Hypnosis and Neuropsychology

Neurological imaging techniques provide no evidence of a neurological pattern that can be equated with a "hypnotic trance". Changes in brain activity have been found in some studies of highly responsive hypnotic subjects. These changes vary depending upon the type of suggestions being given.[77][78] However, what these results indicate is unclear. They may indicate that suggestions genuinely produce changes in perception or experience that are not simply a result of imagination. However, in normal circumstances without hypnosis, the brain regions associated with motion detection are activated both when motion is seen and when motion is imagined, without any changes in the subjects' perception or experience.[79] This may therefore indicate that highly suggestible hypnotic subjects are simply activating to a greater extent the areas of the brain used in imagination, without real perceptual changes. Another study has demonstrated that a color hallucination suggestion given to subjects in hypnosis activated color-processing regions of the occipital cortex.[80] A 2004 review of research examining the EEG laboratory work in this area concludes:

Hypnosis is not a unitary state and therefore should show different patterns of EEG activity depending upon the task being experienced. In our evaluation of the literature, enhanced theta is observed during hypnosis when there is task performance or concentrative hypnosis, but not when the highly hypnotizable individuals are passively relaxed, somewhat sleepy and/or more diffuse in their attention.[81]
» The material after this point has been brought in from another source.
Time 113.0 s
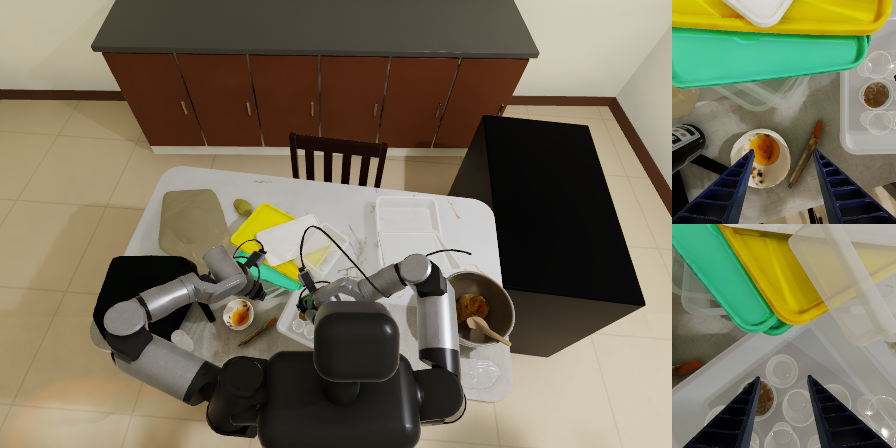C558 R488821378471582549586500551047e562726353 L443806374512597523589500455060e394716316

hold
The induction phase of hypnosis may also affect the activity in brain regions which control intention and process conflict. Anna Gosline claims:

"Gruzelier and his colleagues studied brain activity using an fMRI while subjects completed a standard cognitive exercise, called the Stroop task.
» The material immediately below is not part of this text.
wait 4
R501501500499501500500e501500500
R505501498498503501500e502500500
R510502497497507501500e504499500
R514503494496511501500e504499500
The team screened subjects before the study and chose 12 that were highly susceptible to hypnosis and 12 with low susceptibility. They all completed the task in the fMRI under normal conditions and then again under hypnosis.
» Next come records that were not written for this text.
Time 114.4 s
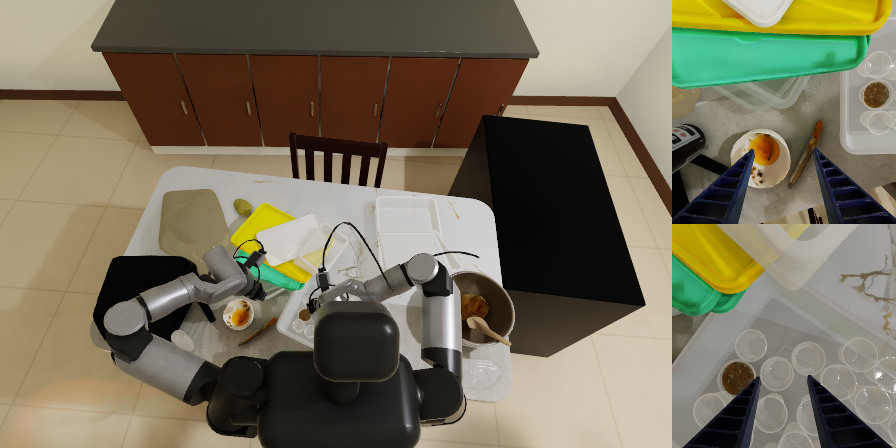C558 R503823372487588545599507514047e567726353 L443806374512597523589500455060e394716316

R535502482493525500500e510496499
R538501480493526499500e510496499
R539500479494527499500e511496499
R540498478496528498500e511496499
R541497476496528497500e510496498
Throughout the study, both groups were consistent in their task results, achieving similar scores regardless of their mental state. During their first task session, before hypnosis, there were no significant differences in brain activity between the groups.
But under hypnosis, Gruzelier found that the highly susceptible subjects showed significantly more brain activity in the anterior cingulate gyrus than the weakly susceptible subjects. This area of the brain has been shown to respond to errors and evaluate emotional outcomes.
The highly susceptible group also showed much greater brain activity on the left side of the prefrontal cortex than the weakly susceptible group. This is an area involved with higher level cognitive processing and behaviour."[82][83]